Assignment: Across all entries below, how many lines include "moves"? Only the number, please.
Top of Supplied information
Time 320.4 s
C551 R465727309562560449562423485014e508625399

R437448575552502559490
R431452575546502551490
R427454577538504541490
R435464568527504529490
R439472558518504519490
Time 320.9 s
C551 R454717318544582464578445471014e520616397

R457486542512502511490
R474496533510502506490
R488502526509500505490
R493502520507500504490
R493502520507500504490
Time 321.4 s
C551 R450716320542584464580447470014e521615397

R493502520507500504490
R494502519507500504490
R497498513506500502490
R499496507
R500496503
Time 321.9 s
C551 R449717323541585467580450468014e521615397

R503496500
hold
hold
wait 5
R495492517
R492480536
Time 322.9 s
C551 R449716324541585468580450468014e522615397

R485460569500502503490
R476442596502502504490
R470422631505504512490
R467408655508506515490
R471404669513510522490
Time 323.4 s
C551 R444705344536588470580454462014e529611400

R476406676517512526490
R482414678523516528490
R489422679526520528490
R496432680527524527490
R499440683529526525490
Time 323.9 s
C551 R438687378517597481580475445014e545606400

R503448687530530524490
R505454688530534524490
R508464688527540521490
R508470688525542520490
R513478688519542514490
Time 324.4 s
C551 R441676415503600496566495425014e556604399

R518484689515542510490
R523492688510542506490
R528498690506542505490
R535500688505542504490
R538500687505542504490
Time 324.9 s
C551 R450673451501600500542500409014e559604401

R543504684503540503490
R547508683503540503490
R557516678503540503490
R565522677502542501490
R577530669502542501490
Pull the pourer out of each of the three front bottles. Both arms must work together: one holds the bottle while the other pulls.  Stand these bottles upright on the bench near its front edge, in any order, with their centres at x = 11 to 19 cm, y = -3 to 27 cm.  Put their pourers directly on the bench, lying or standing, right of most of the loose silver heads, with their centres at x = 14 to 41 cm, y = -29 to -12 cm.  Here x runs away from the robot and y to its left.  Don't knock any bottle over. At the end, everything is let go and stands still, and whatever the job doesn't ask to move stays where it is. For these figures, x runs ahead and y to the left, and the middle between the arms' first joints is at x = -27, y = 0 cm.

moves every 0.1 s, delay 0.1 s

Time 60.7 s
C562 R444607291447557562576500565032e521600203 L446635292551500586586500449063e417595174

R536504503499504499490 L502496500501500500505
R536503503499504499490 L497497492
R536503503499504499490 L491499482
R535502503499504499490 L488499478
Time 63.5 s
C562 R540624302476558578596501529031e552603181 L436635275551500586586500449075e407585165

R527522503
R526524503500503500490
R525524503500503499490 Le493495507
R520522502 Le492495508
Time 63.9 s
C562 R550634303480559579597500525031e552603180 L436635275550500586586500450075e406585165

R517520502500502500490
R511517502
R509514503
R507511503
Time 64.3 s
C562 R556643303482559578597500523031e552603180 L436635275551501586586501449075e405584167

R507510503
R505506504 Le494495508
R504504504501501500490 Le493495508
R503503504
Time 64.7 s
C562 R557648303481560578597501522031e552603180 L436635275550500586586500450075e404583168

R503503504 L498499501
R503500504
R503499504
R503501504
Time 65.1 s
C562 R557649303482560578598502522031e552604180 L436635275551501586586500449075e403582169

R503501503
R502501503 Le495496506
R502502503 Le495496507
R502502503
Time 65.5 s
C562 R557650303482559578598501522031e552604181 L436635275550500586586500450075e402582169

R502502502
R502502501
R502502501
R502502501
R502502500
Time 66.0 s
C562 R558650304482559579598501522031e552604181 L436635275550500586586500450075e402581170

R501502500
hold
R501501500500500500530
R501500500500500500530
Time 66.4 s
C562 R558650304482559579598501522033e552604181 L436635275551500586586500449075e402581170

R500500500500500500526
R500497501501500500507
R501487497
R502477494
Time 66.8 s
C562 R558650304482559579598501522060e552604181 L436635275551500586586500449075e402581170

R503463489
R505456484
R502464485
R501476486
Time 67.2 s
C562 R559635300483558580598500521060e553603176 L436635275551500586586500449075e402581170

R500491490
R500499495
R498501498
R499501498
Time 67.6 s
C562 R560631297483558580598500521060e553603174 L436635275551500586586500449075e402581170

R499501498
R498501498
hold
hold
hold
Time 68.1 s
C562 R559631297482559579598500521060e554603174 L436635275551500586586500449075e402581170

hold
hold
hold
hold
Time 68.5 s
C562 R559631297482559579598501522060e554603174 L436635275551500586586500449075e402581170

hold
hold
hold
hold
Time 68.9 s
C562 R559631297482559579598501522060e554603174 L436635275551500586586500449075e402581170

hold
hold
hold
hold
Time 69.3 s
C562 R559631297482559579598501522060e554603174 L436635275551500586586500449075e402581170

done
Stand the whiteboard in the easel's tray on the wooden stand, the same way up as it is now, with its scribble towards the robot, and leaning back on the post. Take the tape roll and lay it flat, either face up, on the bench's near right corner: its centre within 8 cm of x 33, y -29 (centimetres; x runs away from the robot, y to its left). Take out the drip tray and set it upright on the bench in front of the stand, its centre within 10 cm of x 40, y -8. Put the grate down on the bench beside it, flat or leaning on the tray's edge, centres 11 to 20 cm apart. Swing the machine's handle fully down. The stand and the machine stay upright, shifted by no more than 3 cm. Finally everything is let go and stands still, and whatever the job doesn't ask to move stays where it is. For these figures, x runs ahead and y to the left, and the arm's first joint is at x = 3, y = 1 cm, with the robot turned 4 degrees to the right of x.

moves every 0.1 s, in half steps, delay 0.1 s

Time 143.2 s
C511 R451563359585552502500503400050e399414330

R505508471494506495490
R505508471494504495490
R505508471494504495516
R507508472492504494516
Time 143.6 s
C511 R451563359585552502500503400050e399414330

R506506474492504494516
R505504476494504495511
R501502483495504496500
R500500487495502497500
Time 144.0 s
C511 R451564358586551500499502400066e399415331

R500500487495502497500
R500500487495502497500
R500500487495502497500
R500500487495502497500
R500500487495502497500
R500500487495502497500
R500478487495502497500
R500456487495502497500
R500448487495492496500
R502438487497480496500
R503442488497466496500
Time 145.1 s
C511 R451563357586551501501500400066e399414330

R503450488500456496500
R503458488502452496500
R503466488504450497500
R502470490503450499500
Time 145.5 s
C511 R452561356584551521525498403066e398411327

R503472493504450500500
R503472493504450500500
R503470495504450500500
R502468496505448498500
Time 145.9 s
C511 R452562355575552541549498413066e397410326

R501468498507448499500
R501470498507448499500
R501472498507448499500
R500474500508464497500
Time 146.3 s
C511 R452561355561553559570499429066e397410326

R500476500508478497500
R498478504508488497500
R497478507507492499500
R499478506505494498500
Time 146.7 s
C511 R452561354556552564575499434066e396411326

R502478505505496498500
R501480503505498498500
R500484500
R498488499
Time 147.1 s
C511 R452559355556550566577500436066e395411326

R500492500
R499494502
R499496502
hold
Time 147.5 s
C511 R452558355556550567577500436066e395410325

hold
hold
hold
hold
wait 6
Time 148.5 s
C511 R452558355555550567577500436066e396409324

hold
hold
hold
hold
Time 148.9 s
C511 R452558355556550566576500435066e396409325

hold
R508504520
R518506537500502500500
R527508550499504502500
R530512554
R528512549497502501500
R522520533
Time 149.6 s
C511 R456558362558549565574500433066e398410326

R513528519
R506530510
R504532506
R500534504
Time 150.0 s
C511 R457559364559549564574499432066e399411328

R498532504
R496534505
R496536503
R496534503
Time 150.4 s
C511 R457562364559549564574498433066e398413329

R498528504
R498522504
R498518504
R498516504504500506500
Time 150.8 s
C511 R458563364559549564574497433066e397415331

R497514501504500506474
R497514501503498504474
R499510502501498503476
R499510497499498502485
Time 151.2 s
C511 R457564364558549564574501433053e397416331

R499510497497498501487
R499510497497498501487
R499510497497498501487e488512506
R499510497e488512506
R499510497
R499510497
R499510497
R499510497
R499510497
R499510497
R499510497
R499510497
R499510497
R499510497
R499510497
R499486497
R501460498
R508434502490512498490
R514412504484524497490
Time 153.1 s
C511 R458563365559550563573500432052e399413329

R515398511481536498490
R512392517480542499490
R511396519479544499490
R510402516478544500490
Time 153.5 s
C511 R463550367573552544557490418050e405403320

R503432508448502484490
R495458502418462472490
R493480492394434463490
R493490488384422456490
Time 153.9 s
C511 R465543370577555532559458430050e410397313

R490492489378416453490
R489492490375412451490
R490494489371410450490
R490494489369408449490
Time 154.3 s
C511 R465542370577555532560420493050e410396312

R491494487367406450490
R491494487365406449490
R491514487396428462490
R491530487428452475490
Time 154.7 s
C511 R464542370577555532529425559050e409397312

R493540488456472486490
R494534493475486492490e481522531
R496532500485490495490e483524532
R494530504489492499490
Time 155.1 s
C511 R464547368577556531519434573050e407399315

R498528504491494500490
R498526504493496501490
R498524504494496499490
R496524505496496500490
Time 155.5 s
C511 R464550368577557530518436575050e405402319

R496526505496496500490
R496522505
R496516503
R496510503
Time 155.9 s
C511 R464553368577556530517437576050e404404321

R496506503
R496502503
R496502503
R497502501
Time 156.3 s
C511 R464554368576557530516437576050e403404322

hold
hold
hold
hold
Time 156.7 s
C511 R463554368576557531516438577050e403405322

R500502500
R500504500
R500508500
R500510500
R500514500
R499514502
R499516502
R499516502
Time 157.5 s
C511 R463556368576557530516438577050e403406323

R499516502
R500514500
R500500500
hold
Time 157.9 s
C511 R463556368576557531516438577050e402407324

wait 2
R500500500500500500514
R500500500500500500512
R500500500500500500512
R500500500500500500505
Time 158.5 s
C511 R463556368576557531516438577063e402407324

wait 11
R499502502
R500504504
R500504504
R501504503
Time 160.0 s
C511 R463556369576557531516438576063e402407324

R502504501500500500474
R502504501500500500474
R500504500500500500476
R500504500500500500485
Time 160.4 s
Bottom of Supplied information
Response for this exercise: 2